Por Javier Franzé (Universidad Complutense de Madrid)

El día en que Milei asumió la presidencia, en lugar de hacer el habitual discurso en el hemiciclo presentando a los parlamentarios su programa de gobierno, se dirigió a sus seguidores presentes en la calle desde las escalinatas del Congreso, de espaldas a éste, con un discurso breve, propio de la campaña electoral.

Los opositores interpretaron el gesto del flamante presidente como un desprecio a la democracia. Los partidarios de Milei lo entendieron como una muestra de lealtad al pueblo en la plaza y de rechazo a “la casta”.

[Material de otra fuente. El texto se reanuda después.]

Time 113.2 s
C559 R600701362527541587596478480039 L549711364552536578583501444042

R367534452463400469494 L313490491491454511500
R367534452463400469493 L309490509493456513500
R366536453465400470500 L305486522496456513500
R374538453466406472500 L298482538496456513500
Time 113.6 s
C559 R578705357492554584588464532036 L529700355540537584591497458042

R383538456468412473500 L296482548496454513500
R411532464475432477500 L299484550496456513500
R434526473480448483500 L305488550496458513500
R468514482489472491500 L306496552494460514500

Tal situación sintetizó algunas particularidades que caracterizan los casi tres meses de gobierno de Milei: la tensión creada por el nuevo presidente entre el mandato de las urnas y las normas —escritas y no escritas— de la democracia.

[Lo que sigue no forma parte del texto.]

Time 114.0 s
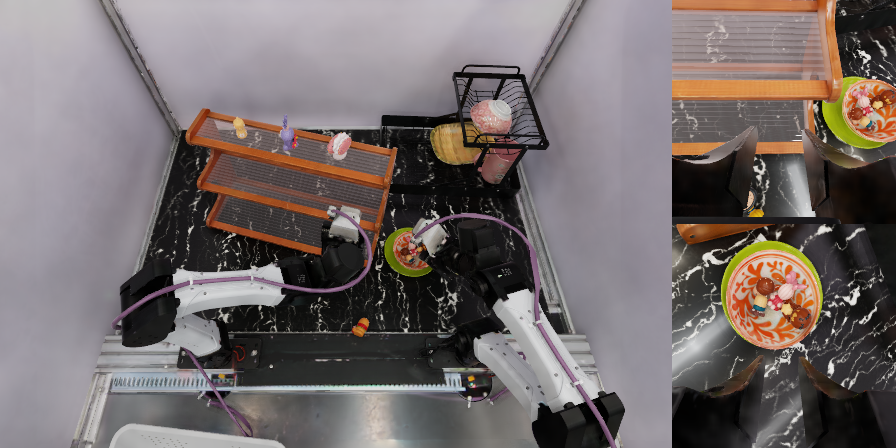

Primeras medidas y estilo de gobierno

Los dos grandes paquetes legales del nuevo gobierno llevan ese sello, el de la extralimitación del poder ejecutivo sobre el legislativo. Primero, un mega-Decreto de Necesidad y Urgencia de 366 artículos que supone una auténtica reforma constitucional encubierta, algunas de cuyas partes (como la laboral) fueron declaradas inconstitucionales por la Justicia argentina. También fue caracterizado como inconstitucional por la mayoría de los juristas, no sospechosos de “kirchnerismo”. En lo fundamental, el decreto propone una desregulación total de la economía argentina: desde la abolición de la ley de alquileres y de abastecimiento, hasta la modificación de los códigos civil y comercial, pasando por la privatización de empresas estatales y de los clubes de fútbol. Y, segundo, una mega-ley, denominada “ley ómnibus” en virtud de sus más de 664 artículos, que iba en la misma dirección del decreto, pero además concedía al poder ejecutivo durante todo su mandato facultades extraordinarias delegadas por el Parlamento. El proyecto terminó fracasando en el Congreso debido a las malas artes del gobierno en la organización de la deliberación y a su falta de voluntad real de negociación, además de la impericia de sus legisladores, que desconocían el Reglamento de la Cámara.

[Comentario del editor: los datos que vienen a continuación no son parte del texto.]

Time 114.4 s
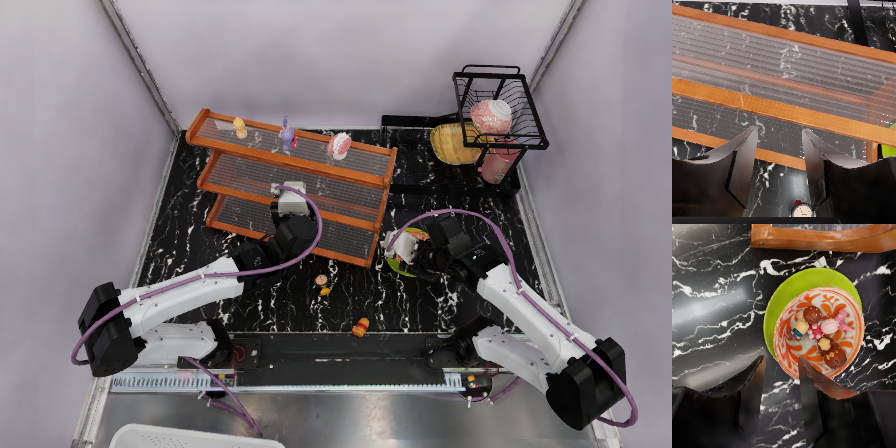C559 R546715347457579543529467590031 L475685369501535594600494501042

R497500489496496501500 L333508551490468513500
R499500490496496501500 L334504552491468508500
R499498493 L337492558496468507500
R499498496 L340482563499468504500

Otra medida estrella inicial fue el “Protocolo para el mantenimiento del orden público ante el corte de vías de circulación”, del Ministerio de Seguridad. Destinado a impedir la protesta, define como delito el corte de calles y habilita la intervención de las fuerzas de seguridad para dispersar la manifestación y recabar información tanto de los que participan en ella como de las organizaciones convocantes, a fin de perseguirlos penalmente. Además, determina que cualquier reunión de más de tres personas debe ser informada al Ministerio, bajo pena de multa. Dispone que “los que cortan [la circulación], no cobran [los planes sociales estatales]” y “los que rompen [mobiliario público], pagan”, en palabras de la ministra Patricia Bullrich. Con ocasión de la primera protesta de los movimientos sociales piqueteros, las fuerzas de seguridad requisaron el transporte público para filmar y pedir documentos a los “sospechosos” de acudir a manifestarse. Desde primeras horas de la jornada, se difundió en las estaciones de tren por megafonía la advertencia de que “el que corta, no cobra”. También se habilitó un teléfono gratuito para denunciar “presiones de las organizaciones a sus militantes para acudir a la protesta”. Concluida la movilización, la ministra pasó la factura a los organizadores por los gastos de seguridad. El juez de primera instancia que, atendiendo a los recursos de organizaciones nacionales e internacionales, obligó a que el protocolo se ajustara a la Constitución Nacional, fue declarado incompetente por un tribunal superior.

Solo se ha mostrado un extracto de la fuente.